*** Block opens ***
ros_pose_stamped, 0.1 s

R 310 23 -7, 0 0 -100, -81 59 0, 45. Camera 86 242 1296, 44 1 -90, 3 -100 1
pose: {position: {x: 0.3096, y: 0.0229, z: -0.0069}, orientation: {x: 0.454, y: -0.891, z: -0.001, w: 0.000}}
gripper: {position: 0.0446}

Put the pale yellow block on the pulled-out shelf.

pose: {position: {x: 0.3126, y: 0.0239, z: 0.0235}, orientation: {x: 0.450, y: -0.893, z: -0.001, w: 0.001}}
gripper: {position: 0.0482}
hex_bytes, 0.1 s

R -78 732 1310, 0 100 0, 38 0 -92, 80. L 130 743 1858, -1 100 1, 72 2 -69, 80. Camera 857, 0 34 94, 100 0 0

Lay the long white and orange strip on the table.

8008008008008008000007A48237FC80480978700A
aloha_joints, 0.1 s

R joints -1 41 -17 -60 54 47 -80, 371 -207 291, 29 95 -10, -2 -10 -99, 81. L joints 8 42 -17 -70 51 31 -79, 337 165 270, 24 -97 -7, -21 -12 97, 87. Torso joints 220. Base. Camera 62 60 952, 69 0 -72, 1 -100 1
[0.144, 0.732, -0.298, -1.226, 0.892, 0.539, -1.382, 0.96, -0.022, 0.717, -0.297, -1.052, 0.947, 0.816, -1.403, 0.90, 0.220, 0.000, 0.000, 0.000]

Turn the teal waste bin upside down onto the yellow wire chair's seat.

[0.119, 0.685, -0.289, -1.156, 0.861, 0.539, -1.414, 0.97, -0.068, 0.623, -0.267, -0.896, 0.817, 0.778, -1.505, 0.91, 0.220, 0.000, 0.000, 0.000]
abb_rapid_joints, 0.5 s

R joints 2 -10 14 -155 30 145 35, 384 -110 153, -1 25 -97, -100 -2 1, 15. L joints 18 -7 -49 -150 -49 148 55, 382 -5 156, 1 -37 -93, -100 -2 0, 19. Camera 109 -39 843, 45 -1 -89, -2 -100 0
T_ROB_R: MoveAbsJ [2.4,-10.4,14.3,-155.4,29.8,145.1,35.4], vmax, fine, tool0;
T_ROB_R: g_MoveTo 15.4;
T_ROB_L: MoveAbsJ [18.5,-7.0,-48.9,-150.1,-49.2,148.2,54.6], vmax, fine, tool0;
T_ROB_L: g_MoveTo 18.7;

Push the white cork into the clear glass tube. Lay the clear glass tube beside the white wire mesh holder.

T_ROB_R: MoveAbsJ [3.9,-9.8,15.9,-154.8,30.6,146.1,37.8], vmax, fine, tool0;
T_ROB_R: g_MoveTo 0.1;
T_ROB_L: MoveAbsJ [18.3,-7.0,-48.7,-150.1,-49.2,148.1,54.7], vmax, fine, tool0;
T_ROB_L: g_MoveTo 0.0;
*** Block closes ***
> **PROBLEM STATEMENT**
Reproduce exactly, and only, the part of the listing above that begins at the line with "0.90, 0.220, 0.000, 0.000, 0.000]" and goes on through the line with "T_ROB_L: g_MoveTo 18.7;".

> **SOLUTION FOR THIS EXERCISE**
[0.144, 0.732, -0.298, -1.226, 0.892, 0.539, -1.382, 0.96, -0.022, 0.717, -0.297, -1.052, 0.947, 0.816, -1.403, 0.90, 0.220, 0.000, 0.000, 0.000]

Turn the teal waste bin upside down onto the yellow wire chair's seat.

[0.119, 0.685, -0.289, -1.156, 0.861, 0.539, -1.414, 0.97, -0.068, 0.623, -0.267, -0.896, 0.817, 0.778, -1.505, 0.91, 0.220, 0.000, 0.000, 0.000]
abb_rapid_joints, 0.5 s

R joints 2 -10 14 -155 30 145 35, 384 -110 153, -1 25 -97, -100 -2 1, 15. L joints 18 -7 -49 -150 -49 148 55, 382 -5 156, 1 -37 -93, -100 -2 0, 19. Camera 109 -39 843, 45 -1 -89, -2 -100 0
T_ROB_R: MoveAbsJ [2.4,-10.4,14.3,-155.4,29.8,145.1,35.4], vmax, fine, tool0;
T_ROB_R: g_MoveTo 15.4;
T_ROB_L: MoveAbsJ [18.5,-7.0,-48.9,-150.1,-49.2,148.2,54.6], vmax, fine, tool0;
T_ROB_L: g_MoveTo 18.7;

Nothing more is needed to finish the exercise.